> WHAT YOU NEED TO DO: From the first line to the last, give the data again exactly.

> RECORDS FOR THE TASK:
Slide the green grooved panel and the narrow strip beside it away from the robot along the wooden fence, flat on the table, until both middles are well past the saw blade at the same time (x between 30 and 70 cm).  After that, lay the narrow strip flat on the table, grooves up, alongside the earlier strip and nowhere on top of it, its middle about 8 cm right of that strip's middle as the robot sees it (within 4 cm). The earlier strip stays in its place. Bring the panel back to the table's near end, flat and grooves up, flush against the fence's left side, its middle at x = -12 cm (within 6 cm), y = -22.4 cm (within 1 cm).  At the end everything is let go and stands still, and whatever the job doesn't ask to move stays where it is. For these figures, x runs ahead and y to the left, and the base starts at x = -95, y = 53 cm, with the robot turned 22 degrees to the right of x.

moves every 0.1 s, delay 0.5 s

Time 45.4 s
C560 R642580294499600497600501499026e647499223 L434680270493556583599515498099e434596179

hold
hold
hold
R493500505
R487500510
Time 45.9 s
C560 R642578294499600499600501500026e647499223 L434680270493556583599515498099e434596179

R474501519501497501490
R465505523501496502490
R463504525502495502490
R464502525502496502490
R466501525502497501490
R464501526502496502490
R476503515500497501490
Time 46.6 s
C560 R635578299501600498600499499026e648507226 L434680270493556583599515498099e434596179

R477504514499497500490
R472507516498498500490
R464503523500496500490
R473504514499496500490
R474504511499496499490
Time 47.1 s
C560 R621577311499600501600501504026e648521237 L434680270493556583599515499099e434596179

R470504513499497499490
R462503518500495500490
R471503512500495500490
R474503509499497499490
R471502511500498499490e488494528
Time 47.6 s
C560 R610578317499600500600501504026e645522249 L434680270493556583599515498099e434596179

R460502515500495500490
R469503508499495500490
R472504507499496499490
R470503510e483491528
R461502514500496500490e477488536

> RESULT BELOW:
Slide the green grooved panel and the narrow strip beside it away from the robot along the wooden fence, flat on the table, until both middles are well past the saw blade at the same time (x between 30 and 70 cm).  After that, lay the narrow strip flat on the table, grooves up, alongside the earlier strip and nowhere on top of it, its middle about 8 cm right of that strip's middle as the robot sees it (within 4 cm). The earlier strip stays in its place. Bring the panel back to the table's near end, flat and grooves up, flush against the fence's left side, its middle at x = -12 cm (within 6 cm), y = -22.4 cm (within 1 cm).  At the end everything is let go and stands still, and whatever the job doesn't ask to move stays where it is. For these figures, x runs ahead and y to the left, and the base starts at x = -95, y = 53 cm, with the robot turned 22 degrees to the right of x.

moves every 0.1 s, delay 0.5 s

Time 45.4 s
C560 R642580294499600497600501499026e647499223 L434680270493556583599515498099e434596179

hold
hold
hold
R493500505
R487500510
Time 45.9 s
C560 R642578294499600499600501500026e647499223 L434680270493556583599515498099e434596179

R474501519501497501490
R465505523501496502490
R463504525502495502490
R464502525502496502490
R466501525502497501490
R464501526502496502490
R476503515500497501490
Time 46.6 s
C560 R635578299501600498600499499026e648507226 L434680270493556583599515498099e434596179

R477504514499497500490
R472507516498498500490
R464503523500496500490
R473504514499496500490
R474504511499496499490
Time 47.1 s
C560 R621577311499600501600501504026e648521237 L434680270493556583599515499099e434596179

R470504513499497499490
R462503518500495500490
R471503512500495500490
R474503509499497499490
R471502511500498499490e488494528
Time 47.6 s
C560 R610578317499600500600501504026e645522249 L434680270493556583599515498099e434596179

R460502515500495500490
R469503508499495500490
R472504507499496499490
R470503510e483491528
R461502514500496500490e477488536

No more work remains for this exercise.